PHP - - By Christopher Pitt

How to Read Big Files with PHP (Without Killing Your Server)

It’s not often that we, as PHP developers, need to worry about memory management. The PHP engine does a stellar job of cleaning up after us, and the web server model of short-lived execution contexts means even the sloppiest code has no long-lasting effects.

There are rare times when we may need to step outside of this comfortable boundary — like when we’re trying to run Composer for a large project on the smallest VPS we can create, or when we need to read large files on an equally small server.

Fragmented terrain

It’s the latter problem we’ll look at in this tutorial.

The code for this tutorial can be found on GitHub.

Measuring Success

The only way to be sure we’re making any improvement to our code is to measure a bad situation and then compare that measurement to another after we’ve applied our fix. In other words, unless we know how much a “solution” helps us (if at all), we can’t know if it really is a solution or not.

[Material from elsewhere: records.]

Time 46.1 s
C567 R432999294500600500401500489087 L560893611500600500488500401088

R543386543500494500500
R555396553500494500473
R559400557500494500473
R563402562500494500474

There are two metrics we can care about. The first is CPU usage. How fast or slow is the process we want to work on? The second is memory usage. How much memory does the script take to execute? These are often inversely proportional — meaning that we can offload memory usage at the cost of CPU usage, and vice versa.

In an asynchronous execution model (like with multi-process or multi-threaded PHP applications), both CPU and memory usage are important considerations. In traditional PHP architecture, these generally become a problem when either one reaches the limits of the server.

It’s impractical to measure CPU usage inside PHP. If that’s the area you want to focus on, consider using something like top, on Ubuntu or macOS. For Windows, consider using the Linux Subsystem, so you can use top in Ubuntu.

For the purposes of this tutorial, we’re going to measure memory usage. We’ll look at how much memory is used in “traditional” scripts. We’ll implement a couple of optimization strategies and measure those too. In the end, I want you to be able to make an educated choice.

The methods we’ll use to see how much memory is used are:

// formatBytes is taken from the php.net documentation

memory_get_peak_usage();

function formatBytes($bytes, $precision = 2) {
    $units = array("b", "kb", "mb", "gb", "tb");

    $bytes = max($bytes, 0);
    $pow = floor(($bytes ? log($bytes) : 0) / log(1024));
    $pow = min($pow, count($units) - 1);

    $bytes /= (1 << (10 * $pow));

    return round($bytes, $precision) . " " . $units[$pow];
}

We’ll use these functions at the end of our scripts, so we can see which script uses the most memory at one time.

What Are Our Options?

There are many approaches we could take to read files efficiently. But there are also two likely scenarios in which we could use them. We could want to read and process data all at the same time, outputting the processed data or performing other actions based on what we read. We could also want to transform a stream of data without ever really needing access to the data.

Let’s imagine, for the first scenario, that we want to be able to read a file and create separate queued processing jobs every 10,000 lines. We’d need to keep at least 10,000 lines in memory, and pass them along to the queued job manager (whatever form that may take).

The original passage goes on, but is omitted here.